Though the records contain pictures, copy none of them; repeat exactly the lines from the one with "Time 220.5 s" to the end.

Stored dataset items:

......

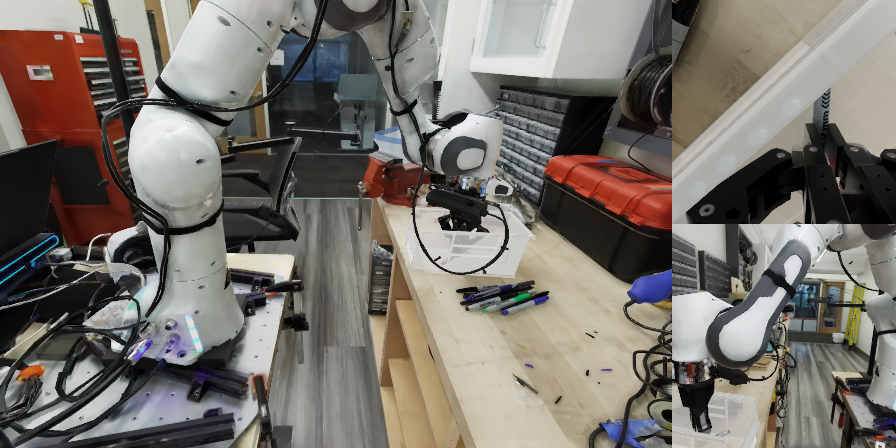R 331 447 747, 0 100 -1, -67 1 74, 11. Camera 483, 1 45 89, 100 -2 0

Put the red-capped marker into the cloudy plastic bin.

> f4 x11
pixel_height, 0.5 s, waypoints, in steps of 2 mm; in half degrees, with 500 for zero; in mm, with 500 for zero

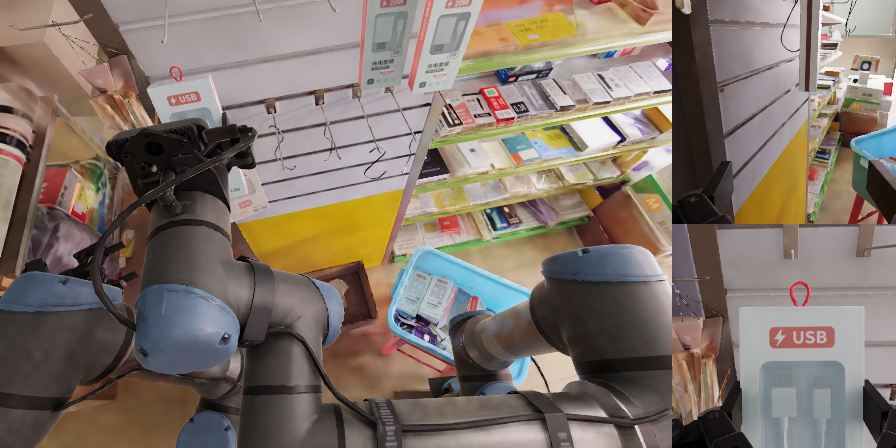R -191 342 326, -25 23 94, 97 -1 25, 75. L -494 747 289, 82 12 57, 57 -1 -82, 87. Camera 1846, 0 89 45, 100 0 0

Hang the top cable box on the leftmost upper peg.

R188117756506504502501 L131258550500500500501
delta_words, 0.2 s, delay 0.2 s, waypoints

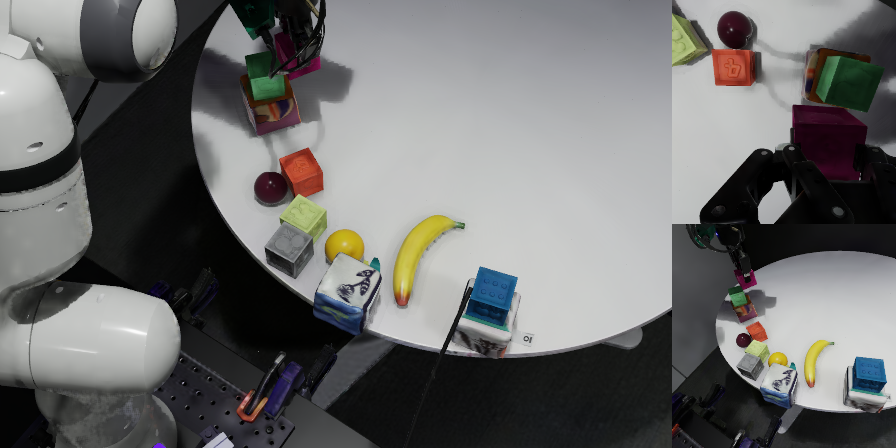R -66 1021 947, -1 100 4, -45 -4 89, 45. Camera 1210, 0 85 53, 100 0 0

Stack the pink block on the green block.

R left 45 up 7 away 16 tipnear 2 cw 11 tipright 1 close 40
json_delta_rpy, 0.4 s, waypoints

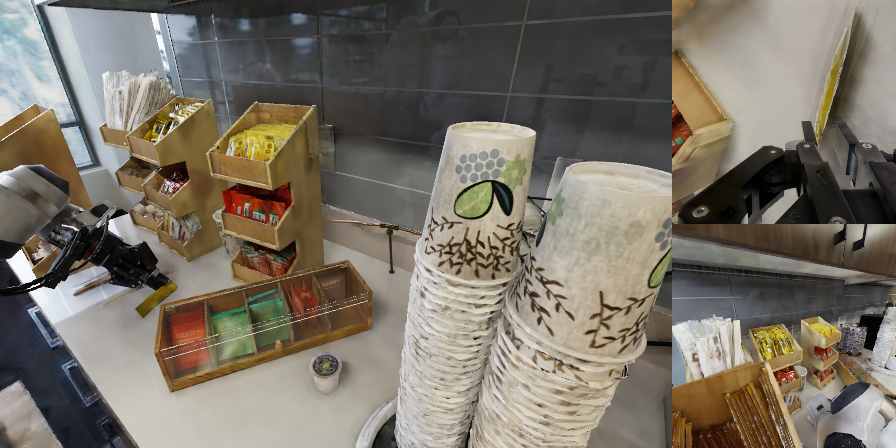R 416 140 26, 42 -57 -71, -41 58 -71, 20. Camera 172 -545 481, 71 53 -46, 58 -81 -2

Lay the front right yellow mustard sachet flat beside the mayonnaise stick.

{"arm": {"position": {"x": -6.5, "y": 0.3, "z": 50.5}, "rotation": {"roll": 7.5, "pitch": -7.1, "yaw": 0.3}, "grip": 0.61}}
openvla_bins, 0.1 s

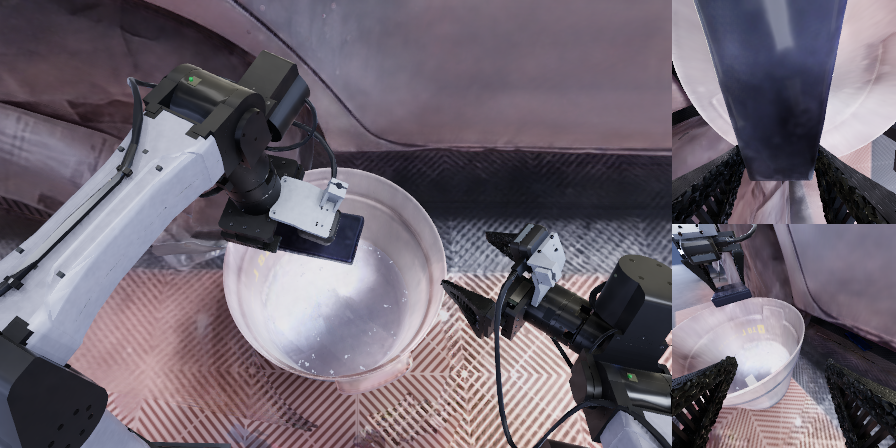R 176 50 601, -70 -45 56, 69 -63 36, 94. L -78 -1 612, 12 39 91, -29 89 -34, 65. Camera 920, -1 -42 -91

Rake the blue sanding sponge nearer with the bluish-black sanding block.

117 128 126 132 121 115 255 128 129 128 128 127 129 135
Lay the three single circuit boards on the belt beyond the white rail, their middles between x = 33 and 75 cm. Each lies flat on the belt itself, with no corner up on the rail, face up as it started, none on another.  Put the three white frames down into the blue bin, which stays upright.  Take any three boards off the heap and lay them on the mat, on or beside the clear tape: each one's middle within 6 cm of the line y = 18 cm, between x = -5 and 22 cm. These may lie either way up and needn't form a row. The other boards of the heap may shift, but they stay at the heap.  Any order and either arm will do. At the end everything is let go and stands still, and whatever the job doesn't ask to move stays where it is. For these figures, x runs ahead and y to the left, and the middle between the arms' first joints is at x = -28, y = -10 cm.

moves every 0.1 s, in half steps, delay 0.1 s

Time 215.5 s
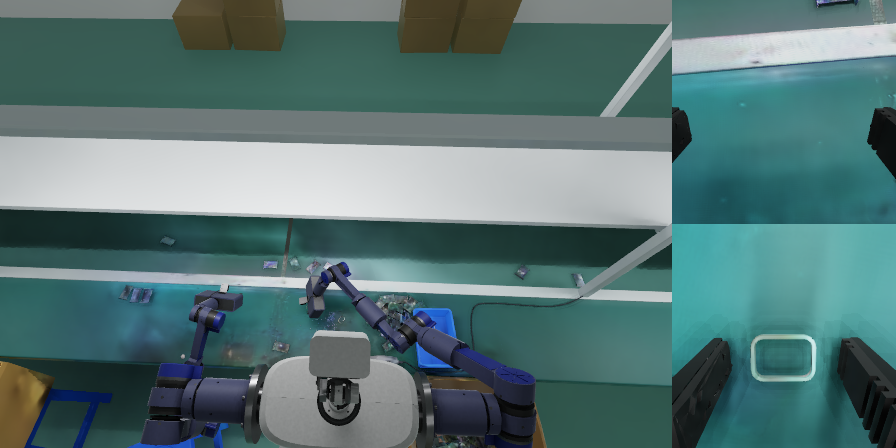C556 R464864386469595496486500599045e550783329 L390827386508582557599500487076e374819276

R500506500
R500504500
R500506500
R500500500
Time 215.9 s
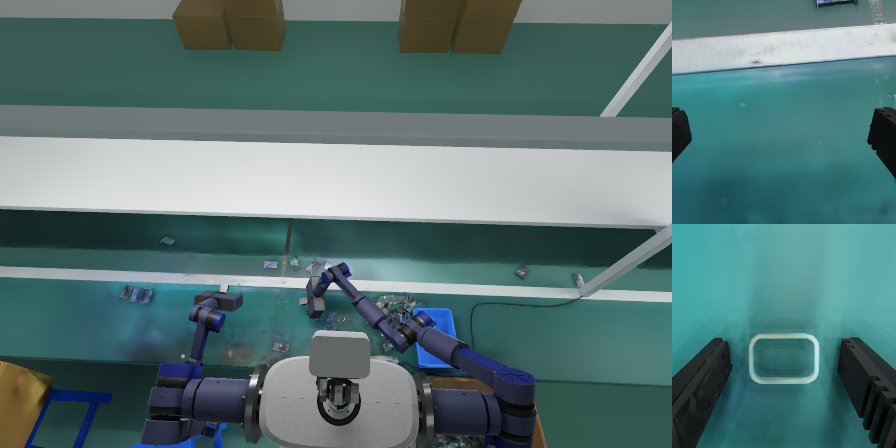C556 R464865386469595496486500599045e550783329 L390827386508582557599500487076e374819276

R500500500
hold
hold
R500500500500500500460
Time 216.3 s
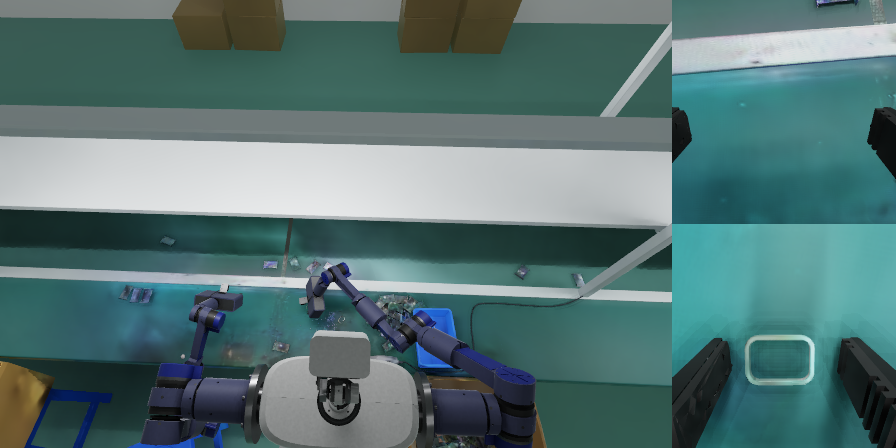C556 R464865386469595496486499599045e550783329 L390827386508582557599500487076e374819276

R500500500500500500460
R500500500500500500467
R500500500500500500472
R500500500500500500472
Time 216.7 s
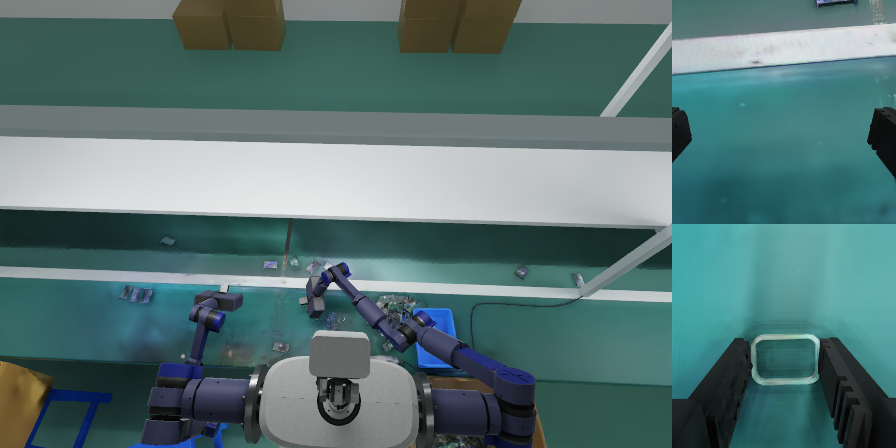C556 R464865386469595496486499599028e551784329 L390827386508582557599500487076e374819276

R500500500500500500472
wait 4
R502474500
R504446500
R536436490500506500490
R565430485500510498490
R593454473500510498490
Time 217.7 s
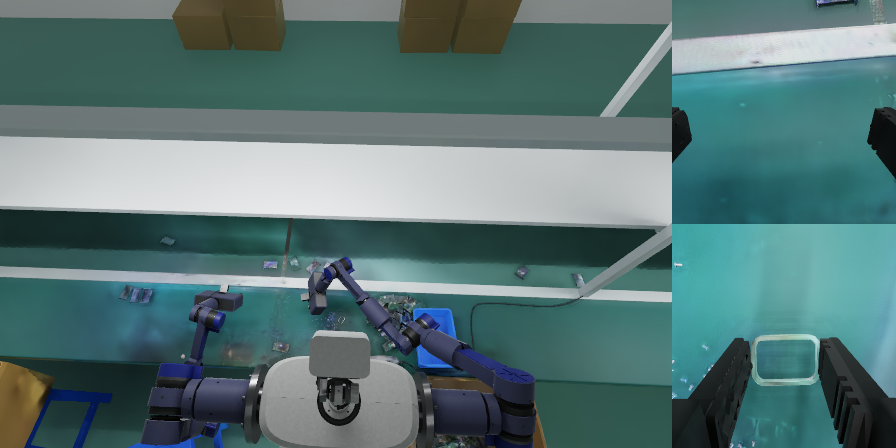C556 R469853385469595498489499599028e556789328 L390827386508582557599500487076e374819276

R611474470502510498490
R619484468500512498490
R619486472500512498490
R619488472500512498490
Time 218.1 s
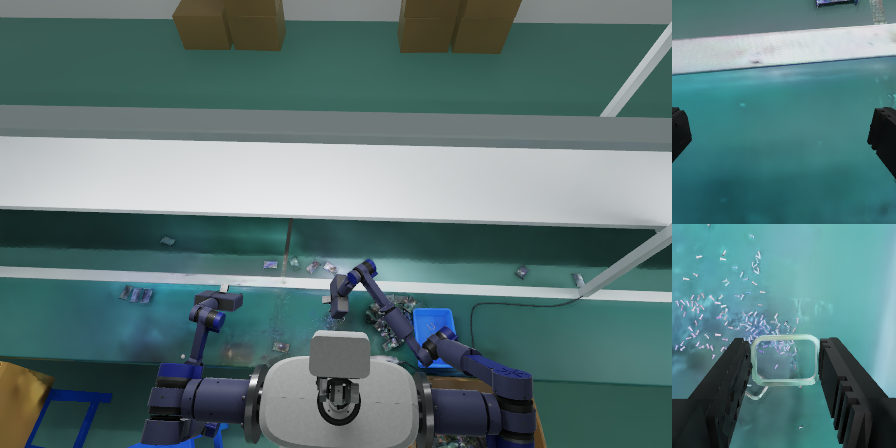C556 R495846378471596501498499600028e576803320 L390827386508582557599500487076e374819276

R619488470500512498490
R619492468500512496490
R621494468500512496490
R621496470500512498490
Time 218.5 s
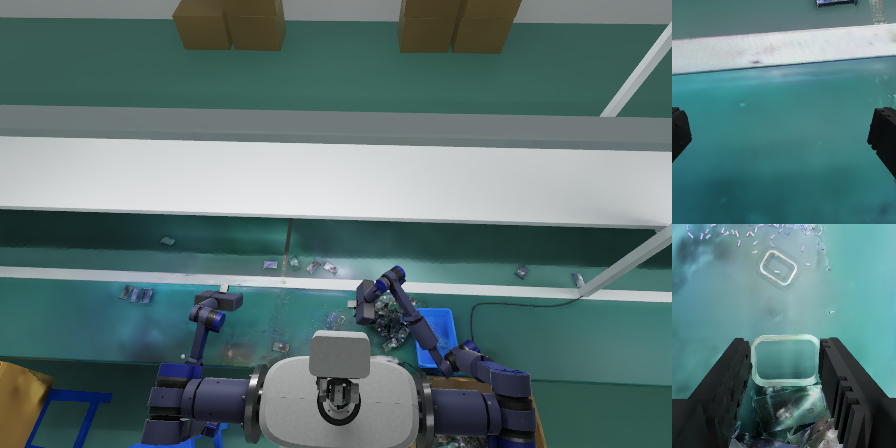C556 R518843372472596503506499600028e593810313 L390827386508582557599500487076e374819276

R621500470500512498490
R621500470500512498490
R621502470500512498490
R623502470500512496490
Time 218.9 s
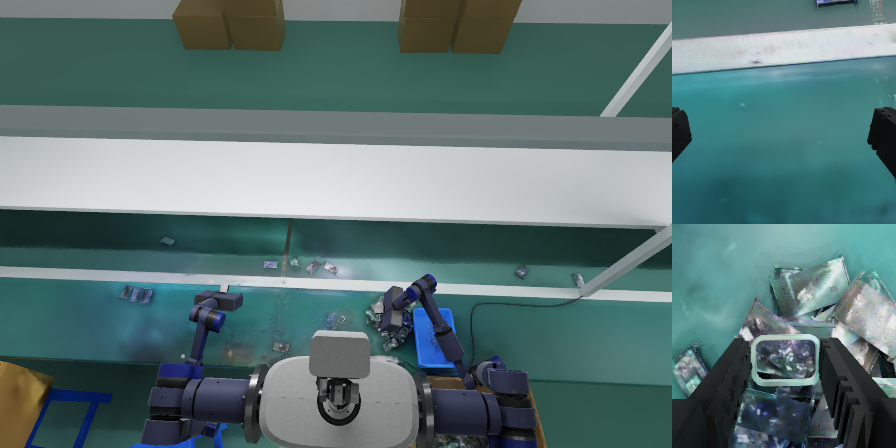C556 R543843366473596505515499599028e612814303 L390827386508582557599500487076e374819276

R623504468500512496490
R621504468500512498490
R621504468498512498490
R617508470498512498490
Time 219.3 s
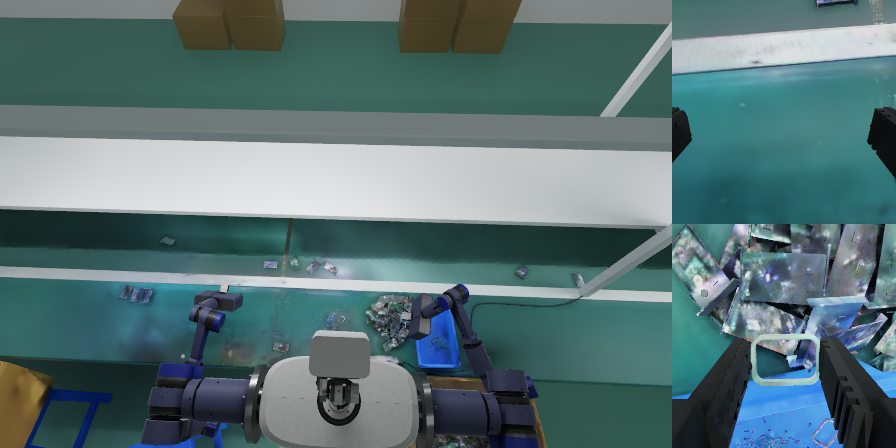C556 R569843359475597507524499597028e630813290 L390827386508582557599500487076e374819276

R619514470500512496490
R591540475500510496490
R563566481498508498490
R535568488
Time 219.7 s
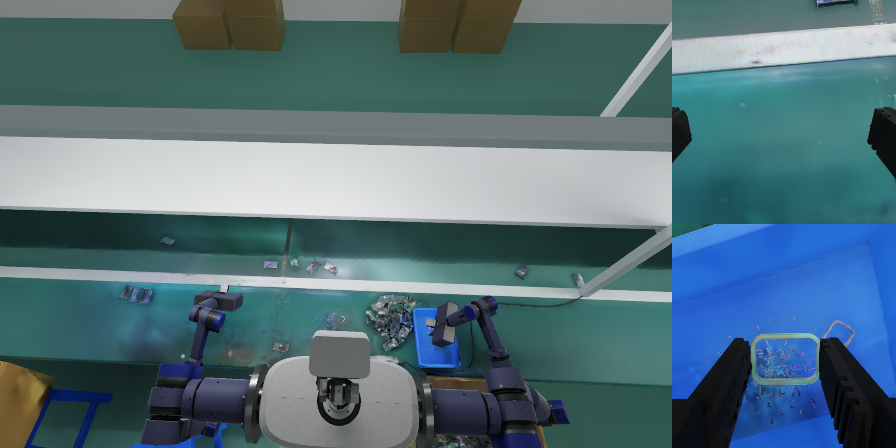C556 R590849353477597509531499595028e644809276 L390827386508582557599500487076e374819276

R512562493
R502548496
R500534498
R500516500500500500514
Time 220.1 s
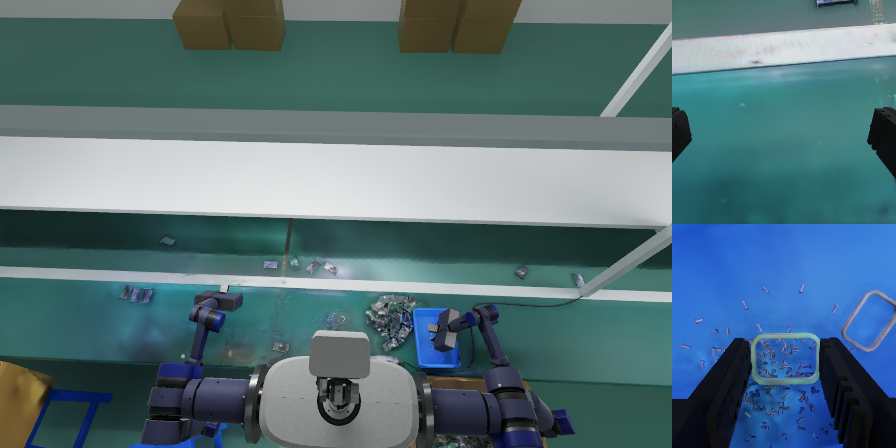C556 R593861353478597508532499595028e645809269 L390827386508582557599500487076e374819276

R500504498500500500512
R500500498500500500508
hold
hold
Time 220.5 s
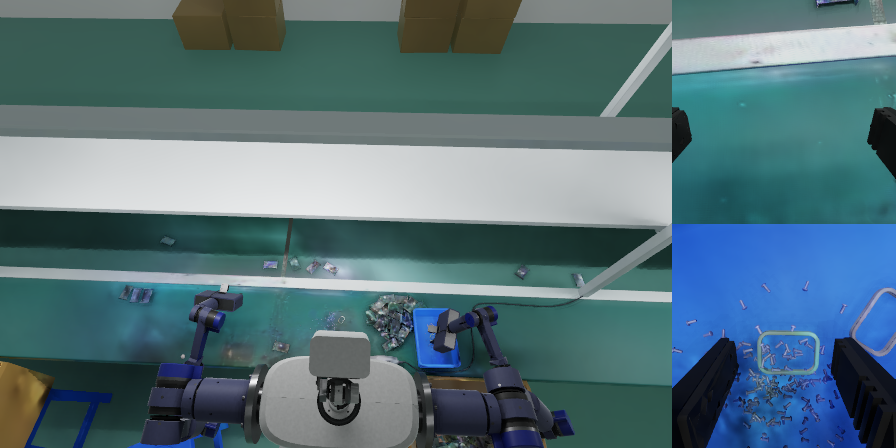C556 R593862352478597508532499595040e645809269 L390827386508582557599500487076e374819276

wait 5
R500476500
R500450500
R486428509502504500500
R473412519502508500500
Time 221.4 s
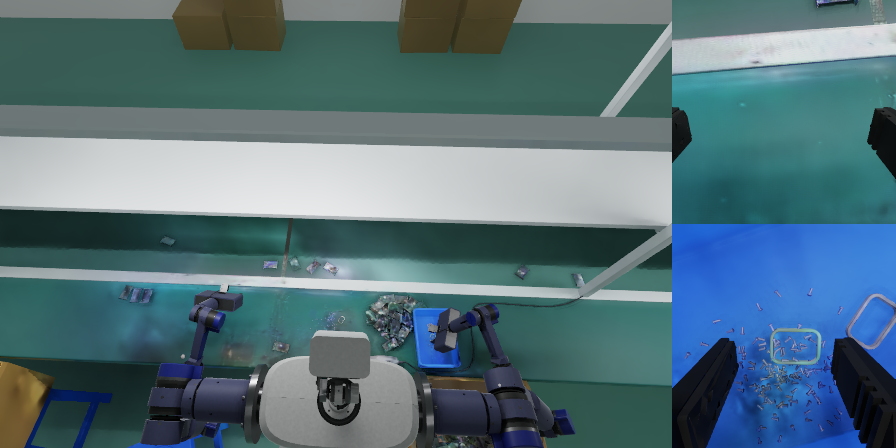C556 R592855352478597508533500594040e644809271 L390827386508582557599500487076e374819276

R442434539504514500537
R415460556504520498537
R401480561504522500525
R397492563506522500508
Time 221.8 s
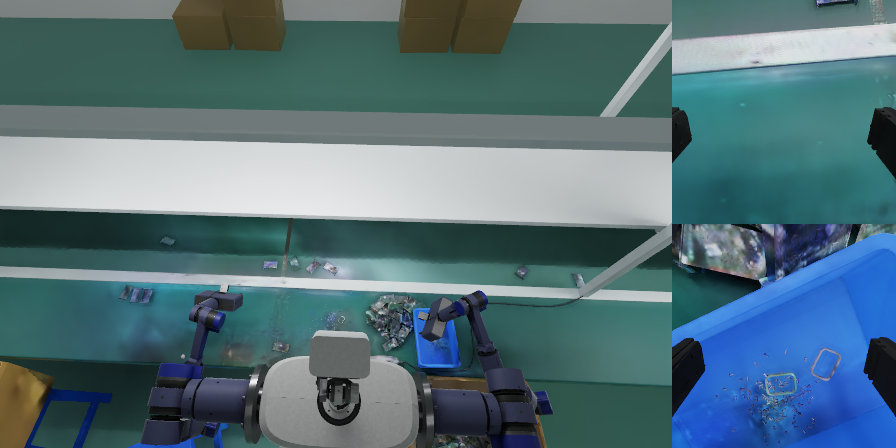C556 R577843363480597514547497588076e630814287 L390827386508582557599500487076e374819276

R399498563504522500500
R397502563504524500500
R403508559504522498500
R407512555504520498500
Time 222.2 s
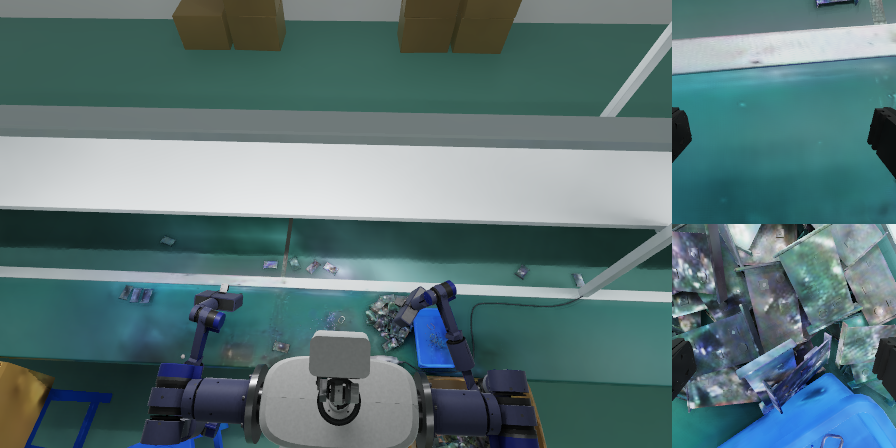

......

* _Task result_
Time 220.5 s
C556 R593862352478597508532499595040e645809269 L390827386508582557599500487076e374819276

wait 5
R500476500
R500450500
R486428509502504500500
R473412519502508500500
Time 221.4 s
C556 R592855352478597508533500594040e644809271 L390827386508582557599500487076e374819276

R442434539504514500537
R415460556504520498537
R401480561504522500525
R397492563506522500508
Time 221.8 s
C556 R577843363480597514547497588076e630814287 L390827386508582557599500487076e374819276

R399498563504522500500
R397502563504524500500
R403508559504522498500
R407512555504520498500
Time 222.2 s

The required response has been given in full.